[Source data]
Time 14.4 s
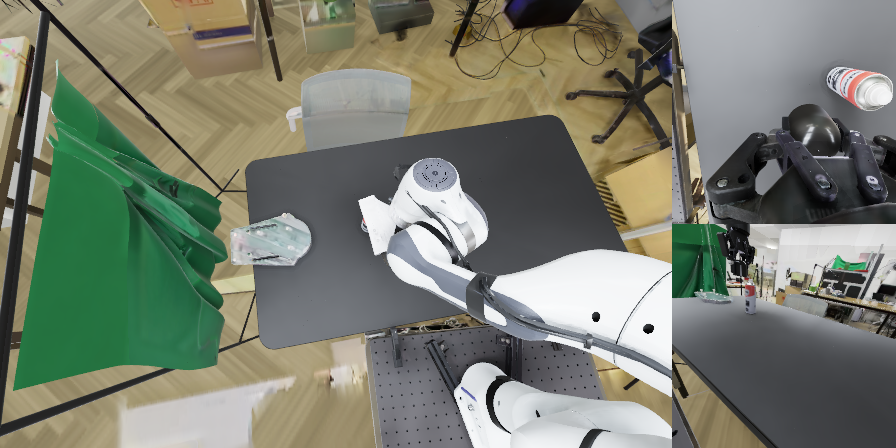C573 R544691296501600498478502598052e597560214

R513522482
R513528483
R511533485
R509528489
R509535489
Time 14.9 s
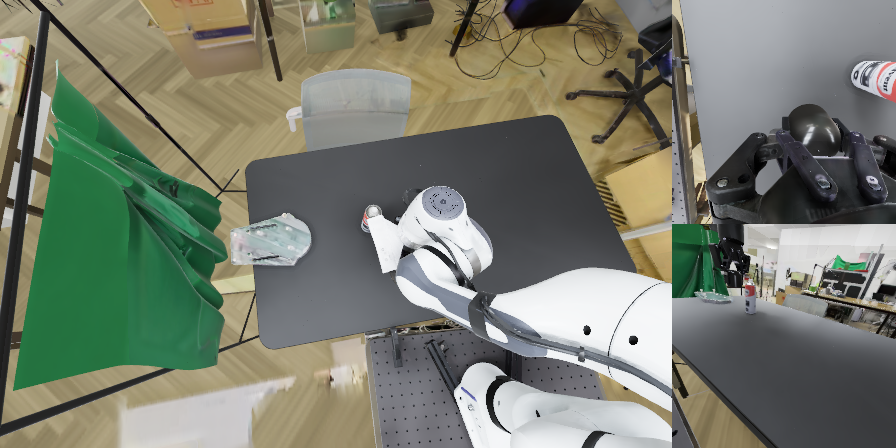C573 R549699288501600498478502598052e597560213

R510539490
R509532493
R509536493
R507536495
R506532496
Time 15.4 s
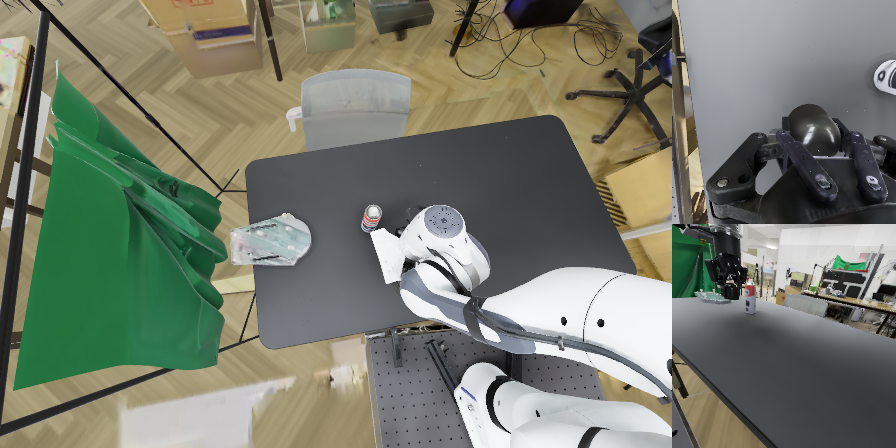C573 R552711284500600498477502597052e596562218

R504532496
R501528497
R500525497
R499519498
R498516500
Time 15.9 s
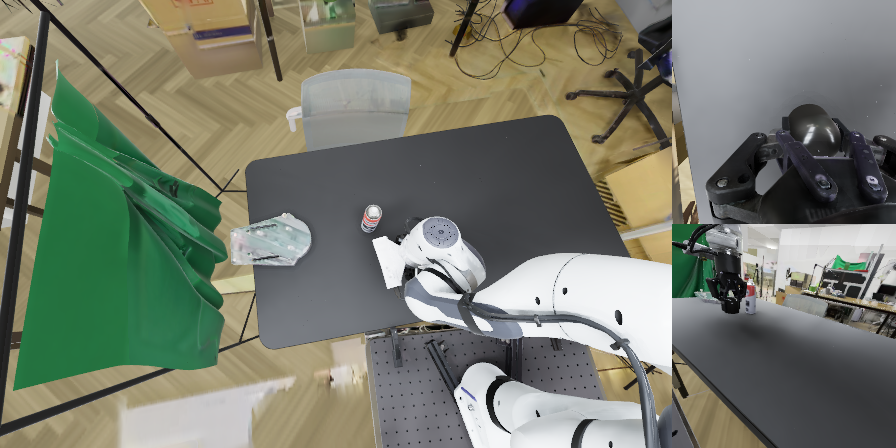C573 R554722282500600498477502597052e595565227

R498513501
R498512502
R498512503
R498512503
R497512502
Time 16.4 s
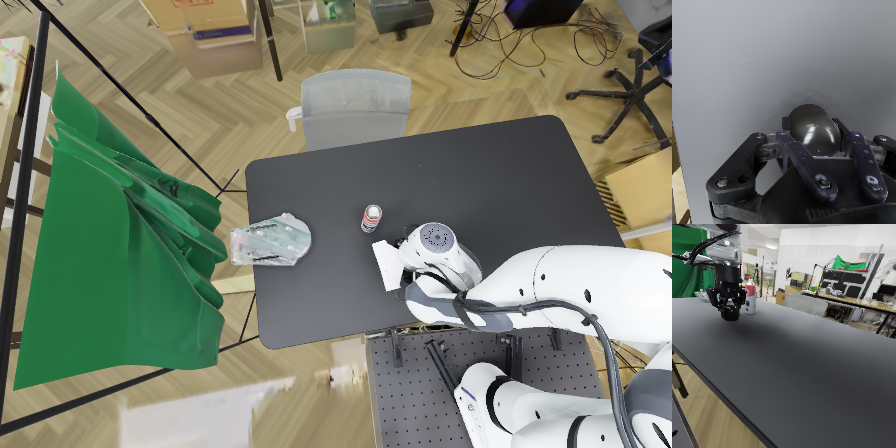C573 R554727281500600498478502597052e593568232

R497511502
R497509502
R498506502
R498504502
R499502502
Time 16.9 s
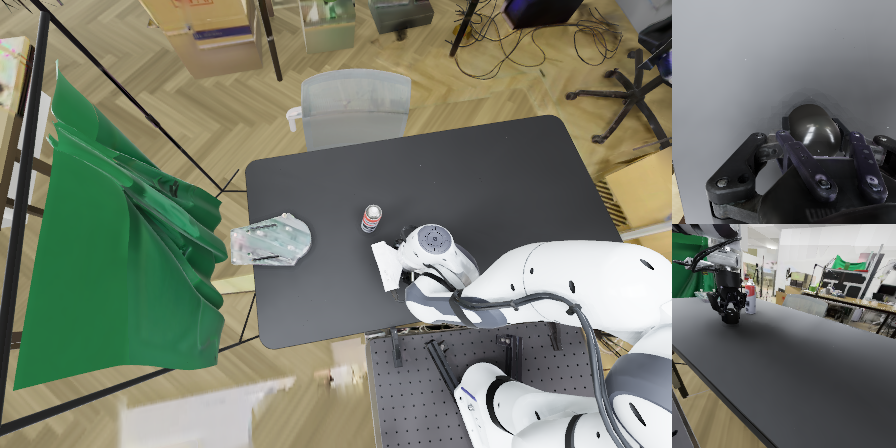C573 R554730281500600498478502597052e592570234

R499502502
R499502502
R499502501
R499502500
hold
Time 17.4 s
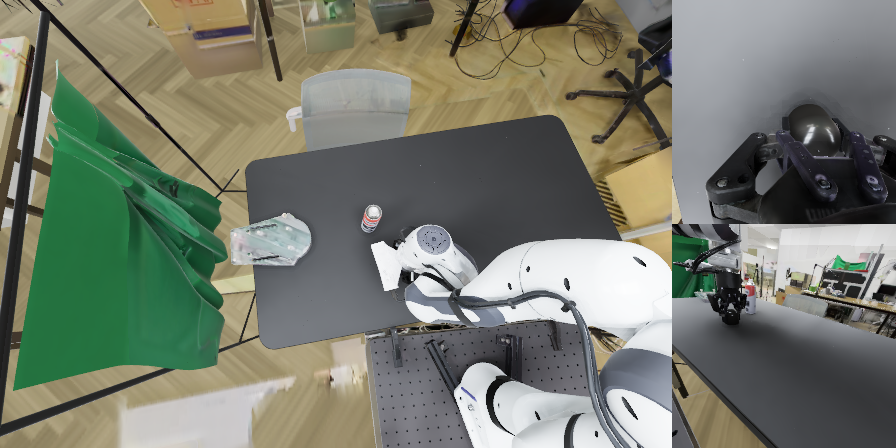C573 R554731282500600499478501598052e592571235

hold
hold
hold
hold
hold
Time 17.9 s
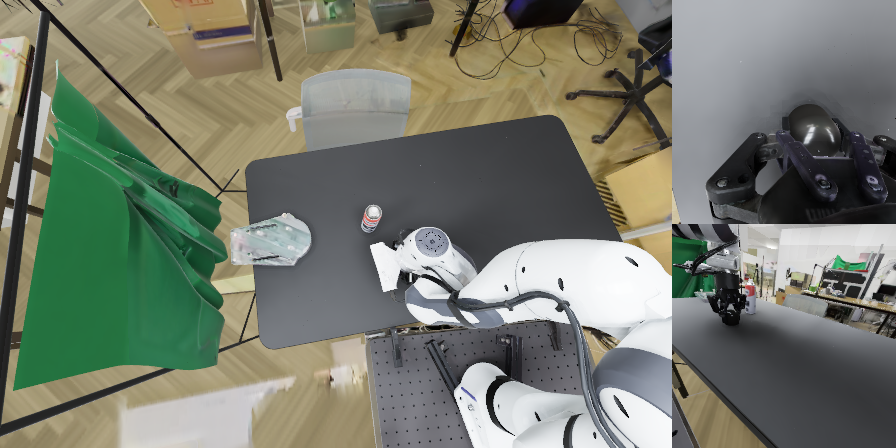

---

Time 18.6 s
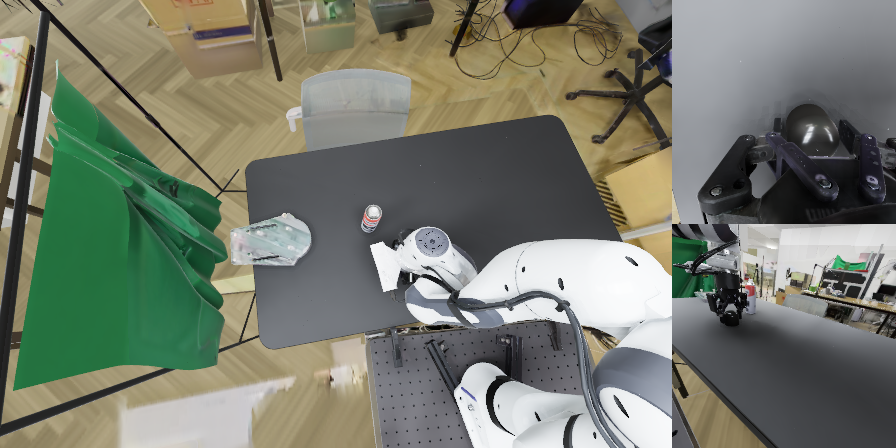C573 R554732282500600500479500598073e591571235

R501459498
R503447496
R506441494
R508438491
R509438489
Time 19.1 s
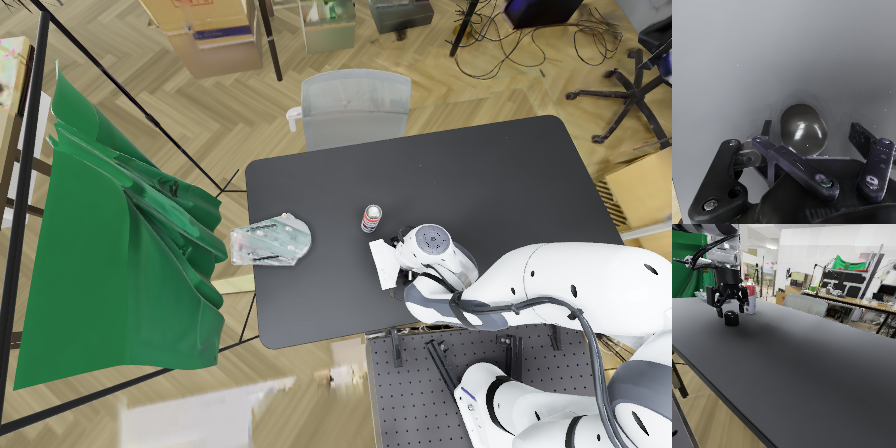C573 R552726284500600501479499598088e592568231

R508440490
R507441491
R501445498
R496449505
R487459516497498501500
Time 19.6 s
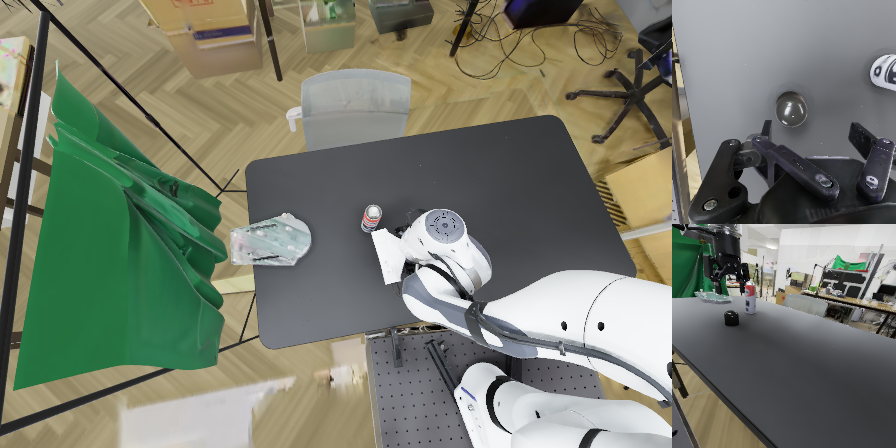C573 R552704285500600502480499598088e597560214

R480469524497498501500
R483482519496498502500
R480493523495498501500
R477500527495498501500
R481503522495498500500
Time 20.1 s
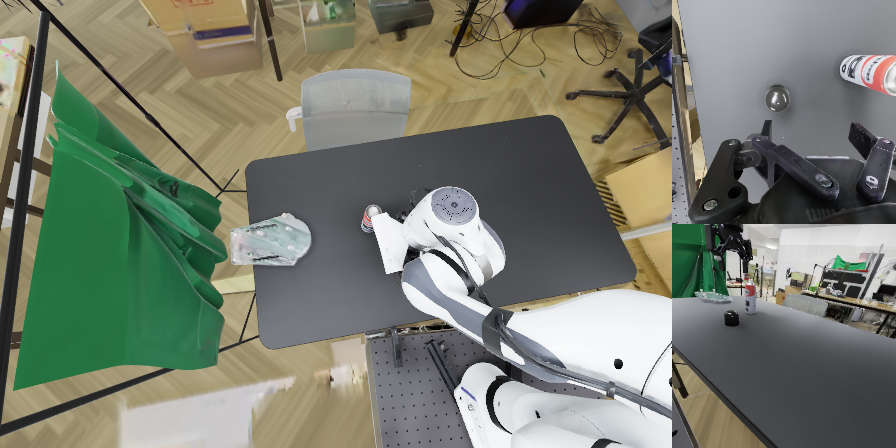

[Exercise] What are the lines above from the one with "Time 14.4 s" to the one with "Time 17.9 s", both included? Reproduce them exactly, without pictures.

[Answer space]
Time 14.4 s
C573 R544691296501600498478502598052e597560214

R513522482
R513528483
R511533485
R509528489
R509535489
Time 14.9 s
C573 R549699288501600498478502598052e597560213

R510539490
R509532493
R509536493
R507536495
R506532496
Time 15.4 s
C573 R552711284500600498477502597052e596562218

R504532496
R501528497
R500525497
R499519498
R498516500
Time 15.9 s
C573 R554722282500600498477502597052e595565227

R498513501
R498512502
R498512503
R498512503
R497512502
Time 16.4 s
C573 R554727281500600498478502597052e593568232

R497511502
R497509502
R498506502
R498504502
R499502502
Time 16.9 s
C573 R554730281500600498478502597052e592570234

R499502502
R499502502
R499502501
R499502500
hold
Time 17.4 s
C573 R554731282500600499478501598052e592571235

hold
hold
hold
hold
hold
Time 17.9 s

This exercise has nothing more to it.